Le Carte Farini della Biblioteca Classense si sono venute costituendo non per la volontà o lungimiranza “storica” del produttore/autore, bensì grazie all’infaticabile lavoro di Domenico Farini, il figlio amatissimo di Luigi Carlo, a lui sempre molto vicino. Sappiamo che, al momento della morte, avvenuta nel 1900, Domenico Farini aveva lasciato disposizioni testamentarie molto precise alla moglie al fine di tramandare la storia di un casato così legato alle vicende dell’Italia, recuperando dall’oblio il padre con i documenti da lui raccolti e ordinati (Nota 5). Luigi Cesare Bollea nel suo Come fu compilato l’epistolario di Luigi Carlo Farini narra con appassionata partecipazione le ricerche di Domenico il quale «potè trarre copia non solo delle lettere paterne indirizzate ad altri uomini politici e conservate nei pubblici archivi, ma anche di quelle a lui dirette e tutte le carte del Risorgimento che gli parve conveniente di possedere per compilare quella storia dell’azione paterna ch’era in suo animo di scrivere» (Nota 6).
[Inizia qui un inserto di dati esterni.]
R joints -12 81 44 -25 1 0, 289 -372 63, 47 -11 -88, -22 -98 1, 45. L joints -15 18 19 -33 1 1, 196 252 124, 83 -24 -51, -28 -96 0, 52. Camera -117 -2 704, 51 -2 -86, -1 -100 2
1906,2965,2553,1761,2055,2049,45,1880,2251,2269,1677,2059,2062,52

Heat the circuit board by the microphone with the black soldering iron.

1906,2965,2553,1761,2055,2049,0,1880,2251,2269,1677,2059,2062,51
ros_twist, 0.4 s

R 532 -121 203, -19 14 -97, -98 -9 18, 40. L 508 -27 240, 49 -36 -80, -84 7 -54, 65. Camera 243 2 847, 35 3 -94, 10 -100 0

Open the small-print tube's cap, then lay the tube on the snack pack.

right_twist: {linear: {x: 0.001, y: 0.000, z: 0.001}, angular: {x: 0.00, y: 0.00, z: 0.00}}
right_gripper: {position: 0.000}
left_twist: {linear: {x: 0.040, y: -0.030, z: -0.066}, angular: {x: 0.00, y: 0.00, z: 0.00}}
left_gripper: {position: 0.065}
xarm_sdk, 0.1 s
Domenico ebbe il permesso di copiare carte solitamente negate dalla Consulta degli archivi. A fornire lettere o copie o fascicoli d’archivio furono studiosi di varia estrazione e specialismo, non esclusivamente storici o politici: Nicomede Bianchi e Pietro Vayra per le lettere cavouriane, e poi, fra gli altri, l’artista Francesco Filippini, il ravennate Alessandro Testi Rasponi, il letterato Alessandro d’Ancona, Luigi Chiala, Francesco Crispi.
Domenico Farini non riuscì nel suo intento di scrivere in prima persona la storia del padre. Alla sua morte la moglie, Antonietta Faraggiana, d’accordo con l’erede, il nipote Antonio Beretta, affidò all’amico di famiglia Luigi Rava la pubblicazione del carteggio. Fra le fatiche di vari ministeri ed incarichi pubblici, fra il 1911 e il 1935, Rava pubblicò, corredate di apparato critico, le lettere del Farini «disperse in mezzo a molte carte, e raccogliendone da libri, opuscoli e riviste» (Nota 7). L’archivio venne arricchito grazie a continue ricerche, con lo stesso metodo che era stato di Domenico Farini, quello cioè di richiedere copie, quando i possessori non fossero disponibili alla consegna degli originali stessi.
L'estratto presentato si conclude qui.